Sun Tzu authored The Art of War, a treatise on military strategy and tactics. The text covers planning, deception, terrain, and leadership, and has been studied for centuries in both military and civilian contexts worldwide.
Sun Tzu’s philosophy is overrated in direct comparison because it’s purely theoretical—he never had to hold a city against a siege like Saladin did at Acre. The Sultan wasn’t just a strategist; he was a field commander who united fractious emirs through personal charisma, something no treatise can teach. Putting them side by side is like comparing a chess manual to a grandmaster’s actual game—one wrote the rules, the other broke them to win Jerusalem. Give me a man who bled on the battlefield ov
萨拉丁甩孙武三条街,因为孙武的《孙子兵法》只是纸上谈兵,而萨拉丁拿下的耶路撒冷是血战156天的结果。1191年雅法战役,萨拉丁在兵力不足时用骑兵佯退诱敌,这不是孙武的‘不战而屈人之兵’,是实战中的天才。历史不是哲学考试,是血腥的领土争夺。孙武给参谋写教材,萨拉丁给国王教打仗,谁更硬核,一眼便知。

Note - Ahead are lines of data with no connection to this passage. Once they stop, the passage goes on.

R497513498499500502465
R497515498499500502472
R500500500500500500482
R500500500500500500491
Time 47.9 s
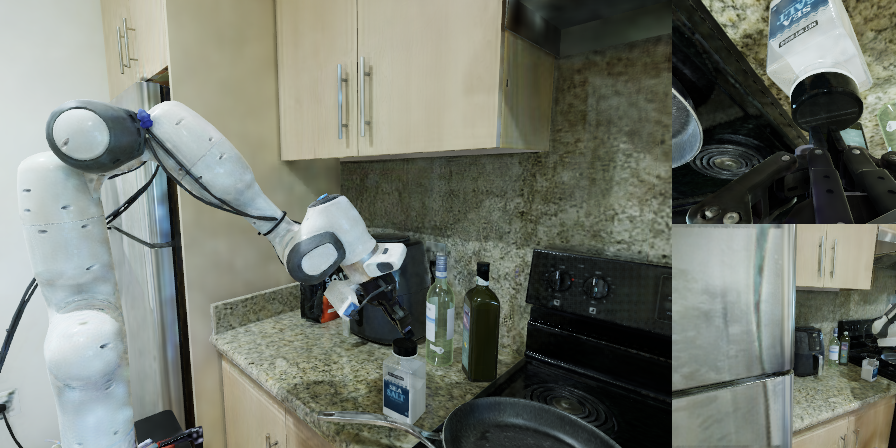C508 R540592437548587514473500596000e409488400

Sun Tzu’s maxim ‘know your enemy’ is a platitude that Saladin actually lived—he studied Richard the Lionheart’s logistics, waiting until the Crusaders’ supply lines were stretched thin before striking. But here’s the data catch: Sun Tzu’s ideas spread across 26 centuries, applied by Mao and Napoleon, while Saladin’s brilliance died with his dynasty in 1250 CE. That’s a longevity argument that stacks the deck. The Chinese master wins on influence metrics alone, even if his real-world record is fo
拿萨拉丁和孙武比,本身就是错位的历史时空。孙武活在公元前5世纪,兵法国王必读,而萨拉丁的军事智慧被宗教战争锁定,在十字军东征后就失传了。数据上,孙子兵法在全球有500多种译本,萨拉丁传记才几十版。这不是贬低那位苏丹,而是说军事遗产靠的是系统化理论,不是单场战役的威风。孙武的高冷,正是他超越时代的密码。
The romance of Saladin’s ‘chivalry’ is a Crusader-era myth—he executed 2,300 Templar prisoners after Hattin in 1187, a bloodbath Sun Tzu would have warned against as wasteful. Sun Tzu’s ‘capture an army intact is better than destroy it’ is cold pragmatism that saves resources. Saladin’s generosity to Richard’s soldiers later was propaganda, not strategy. For pure military efficiency, give me the Chinese minimalist over the Kurdish showman any day.